The technique would implement the use of heat and chemistry to create gasoline and other liquid fuels from high-carbon feedstock ranging from coal to switchgrass, a native North American grass common in the Great Plains. This technique, called the Fischer-Tropsch process, is a 1920s German-developed method that converts coal to liquid fuels.
The process takes carbon and hydrogen from feedstock and reassembles them into complex chains that make up fuels like gasoline and diesel. The feedstock is super-heated to temperatures over 1,800 degrees Fahrenheit and converted to gas, and through the Fischer-Tropsch process, the gas is converted to chains of hydrocarbon molecules. These hydrocarbon chains are then processed over catalysts such as nickel and iron. The end product includes fuel, wax and lubricants normally made from crude oil.
Floudas and his colleagues added an extra step to recycle CO2 through the process to reduce the amount of emissions produced by the plants. Baliban said there is a limit to how much CO2 can be economically recycled, although such plants could also trap unused CO2 emissions for later storage.
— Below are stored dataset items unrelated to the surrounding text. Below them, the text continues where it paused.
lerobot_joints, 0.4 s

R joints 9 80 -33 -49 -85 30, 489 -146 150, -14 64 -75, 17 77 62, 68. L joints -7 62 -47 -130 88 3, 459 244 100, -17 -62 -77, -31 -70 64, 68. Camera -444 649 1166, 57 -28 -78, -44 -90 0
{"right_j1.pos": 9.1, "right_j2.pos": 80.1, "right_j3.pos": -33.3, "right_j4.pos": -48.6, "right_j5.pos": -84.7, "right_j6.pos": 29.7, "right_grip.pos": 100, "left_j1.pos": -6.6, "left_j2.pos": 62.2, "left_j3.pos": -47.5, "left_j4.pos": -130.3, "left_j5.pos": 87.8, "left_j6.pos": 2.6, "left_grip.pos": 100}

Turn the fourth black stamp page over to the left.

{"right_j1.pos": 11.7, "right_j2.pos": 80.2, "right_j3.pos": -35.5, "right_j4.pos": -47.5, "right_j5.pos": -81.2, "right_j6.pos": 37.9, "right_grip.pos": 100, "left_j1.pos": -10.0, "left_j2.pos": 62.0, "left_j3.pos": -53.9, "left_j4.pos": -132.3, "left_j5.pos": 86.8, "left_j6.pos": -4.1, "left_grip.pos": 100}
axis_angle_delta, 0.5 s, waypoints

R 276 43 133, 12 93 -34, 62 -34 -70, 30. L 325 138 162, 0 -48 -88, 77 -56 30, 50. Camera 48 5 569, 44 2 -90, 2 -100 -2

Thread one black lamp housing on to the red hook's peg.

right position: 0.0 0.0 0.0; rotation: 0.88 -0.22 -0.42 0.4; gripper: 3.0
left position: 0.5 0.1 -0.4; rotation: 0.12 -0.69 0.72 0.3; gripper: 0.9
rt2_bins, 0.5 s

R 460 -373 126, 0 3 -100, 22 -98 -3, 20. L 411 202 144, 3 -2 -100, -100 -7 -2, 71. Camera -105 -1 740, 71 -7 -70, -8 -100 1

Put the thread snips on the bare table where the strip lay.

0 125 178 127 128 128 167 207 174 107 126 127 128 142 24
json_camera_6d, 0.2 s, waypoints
Over the years, the Fischer-Tropsch process hadn´t gained much attention due to low crude oil prices and the high cost of building new synthetic plants, making synthetic fuels too expensive to gain widespread acceptance. But as crude oil prices increase, the synthetic fuel prospect is becoming a more practical approach.
With skyrocketing crude oil prices, the US government has recently looked into a number of projects involving the process to see how feasible the synthetic approach would be.
In a July paper, published in the AIChE Journal, the Princeton researchers said the US could meet its entire demand for transportation fuel by building 130 synthetic fuel plants around the country. Elia, that paper´s lead author, said the country should build 9 small, 74 medium and 47 large plants producing 1 percent, 28 percent and 71 percent of the fuel, respectively.
The researchers found that the largest contributor to the price of synthetic fuel will be the cost of building these plants, followed by the purchase of biomass and electricity. They estimate that the nationwide average cost of producing the synthetic equivalent of a barrel of crude oil would be $95.11. However, the cost would vary regionally, with some areas of the country paying more, and others less. Kansas, where the researchers believe the most production would occur, would average $83.58 for the equivalent of a barrel of crude oil.
The cost could be much lower if plants used coal and natural gas rather than biomass, said Floudas, but that would also eliminate most of the environmental benefit.
"If you want to have a 50 percent reduction in emissions, you need to have the biomass," he said.
The team noted that synthetic fuels are a much greener option than petroleum-based fuels. The heavy metal and sulfur contaminants of petroleum fuels can be captured in synthetic plants before the fuel is even shipped out. Synthetic fuels can also be used in both gasoline and diesel engines with no modifications needed. Synthetic fuels would also greatly reduce transportation´s carbon footprint.
Even if the entire country were to switch to zero-emitting electric or fuel cell vehicles immediately, millions of internal combustion vehicles would still be on the road, emitting carbon into the atmosphere. By switching to synthetic fuels, Floudas said the country could drastically reduce emissions, at least from the transportation point-of-view.
"This is an opportunity to create a new economy," Floudas said. "The amount of petroleum the U.S. imports is very high. What is the price of that? What other resources to do we have? And what can we do about it?"